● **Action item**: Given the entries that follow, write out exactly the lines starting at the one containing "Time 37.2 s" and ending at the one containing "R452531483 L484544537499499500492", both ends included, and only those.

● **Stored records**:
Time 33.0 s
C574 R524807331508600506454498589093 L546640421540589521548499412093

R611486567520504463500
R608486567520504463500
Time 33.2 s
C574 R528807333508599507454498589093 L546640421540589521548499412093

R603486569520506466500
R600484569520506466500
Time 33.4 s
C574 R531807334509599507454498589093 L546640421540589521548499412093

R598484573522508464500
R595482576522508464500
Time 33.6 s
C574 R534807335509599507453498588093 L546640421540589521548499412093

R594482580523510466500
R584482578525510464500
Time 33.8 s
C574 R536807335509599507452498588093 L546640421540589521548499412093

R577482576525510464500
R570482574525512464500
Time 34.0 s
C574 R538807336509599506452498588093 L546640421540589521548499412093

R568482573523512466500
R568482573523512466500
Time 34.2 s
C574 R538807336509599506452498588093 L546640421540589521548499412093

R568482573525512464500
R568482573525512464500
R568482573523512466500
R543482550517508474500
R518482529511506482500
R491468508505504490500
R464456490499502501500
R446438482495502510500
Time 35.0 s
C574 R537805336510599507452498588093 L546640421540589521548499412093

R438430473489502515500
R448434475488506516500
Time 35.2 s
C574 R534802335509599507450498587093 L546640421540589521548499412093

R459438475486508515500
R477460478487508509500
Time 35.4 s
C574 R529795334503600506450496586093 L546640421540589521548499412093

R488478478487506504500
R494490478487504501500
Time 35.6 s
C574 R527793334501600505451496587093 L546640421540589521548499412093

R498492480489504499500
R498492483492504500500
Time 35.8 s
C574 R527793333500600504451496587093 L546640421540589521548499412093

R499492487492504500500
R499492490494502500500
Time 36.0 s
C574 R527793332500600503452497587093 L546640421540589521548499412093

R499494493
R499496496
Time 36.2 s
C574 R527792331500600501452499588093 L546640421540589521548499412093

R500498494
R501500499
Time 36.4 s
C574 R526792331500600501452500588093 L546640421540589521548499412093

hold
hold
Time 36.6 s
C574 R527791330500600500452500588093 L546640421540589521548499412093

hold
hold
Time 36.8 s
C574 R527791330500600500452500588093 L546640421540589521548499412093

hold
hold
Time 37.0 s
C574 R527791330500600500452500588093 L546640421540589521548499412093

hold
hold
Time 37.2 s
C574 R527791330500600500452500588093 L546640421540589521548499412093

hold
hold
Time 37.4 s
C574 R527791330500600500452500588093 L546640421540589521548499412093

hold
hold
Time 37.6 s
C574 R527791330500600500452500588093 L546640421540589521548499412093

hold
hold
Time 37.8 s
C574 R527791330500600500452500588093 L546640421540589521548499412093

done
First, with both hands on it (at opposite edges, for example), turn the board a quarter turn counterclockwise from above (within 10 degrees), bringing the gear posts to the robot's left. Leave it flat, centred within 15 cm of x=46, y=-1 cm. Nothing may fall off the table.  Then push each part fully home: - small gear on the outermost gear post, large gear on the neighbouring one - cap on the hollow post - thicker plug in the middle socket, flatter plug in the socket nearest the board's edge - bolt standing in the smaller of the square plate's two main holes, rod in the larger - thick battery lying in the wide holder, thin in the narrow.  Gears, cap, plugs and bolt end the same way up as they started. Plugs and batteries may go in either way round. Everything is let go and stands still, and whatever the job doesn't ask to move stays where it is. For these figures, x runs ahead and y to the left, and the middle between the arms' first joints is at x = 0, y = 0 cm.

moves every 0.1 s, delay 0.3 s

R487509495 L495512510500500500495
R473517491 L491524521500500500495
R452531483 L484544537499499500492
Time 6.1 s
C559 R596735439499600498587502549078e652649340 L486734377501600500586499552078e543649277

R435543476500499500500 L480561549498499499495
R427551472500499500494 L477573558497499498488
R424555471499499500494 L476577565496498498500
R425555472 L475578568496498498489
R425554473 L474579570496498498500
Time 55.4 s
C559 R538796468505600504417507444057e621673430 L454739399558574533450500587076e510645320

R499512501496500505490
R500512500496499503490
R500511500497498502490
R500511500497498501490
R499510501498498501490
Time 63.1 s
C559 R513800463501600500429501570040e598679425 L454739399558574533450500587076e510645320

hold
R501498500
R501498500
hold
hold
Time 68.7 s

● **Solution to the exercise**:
Time 37.2 s
C574 R527791330500600500452500588093 L546640421540589521548499412093

hold
hold
Time 37.4 s
C574 R527791330500600500452500588093 L546640421540589521548499412093

hold
hold
Time 37.6 s
C574 R527791330500600500452500588093 L546640421540589521548499412093

hold
hold
Time 37.8 s
C574 R527791330500600500452500588093 L546640421540589521548499412093

done
First, with both hands on it (at opposite edges, for example), turn the board a quarter turn counterclockwise from above (within 10 degrees), bringing the gear posts to the robot's left. Leave it flat, centred within 15 cm of x=46, y=-1 cm. Nothing may fall off the table.  Then push each part fully home: - small gear on the outermost gear post, large gear on the neighbouring one - cap on the hollow post - thicker plug in the middle socket, flatter plug in the socket nearest the board's edge - bolt standing in the smaller of the square plate's two main holes, rod in the larger - thick battery lying in the wide holder, thin in the narrow.  Gears, cap, plugs and bolt end the same way up as they started. Plugs and batteries may go in either way round. Everything is let go and stands still, and whatever the job doesn't ask to move stays where it is. For these figures, x runs ahead and y to the left, and the middle between the arms' first joints is at x = 0, y = 0 cm.

moves every 0.1 s, delay 0.3 s

R487509495 L495512510500500500495
R473517491 L491524521500500500495
R452531483 L484544537499499500492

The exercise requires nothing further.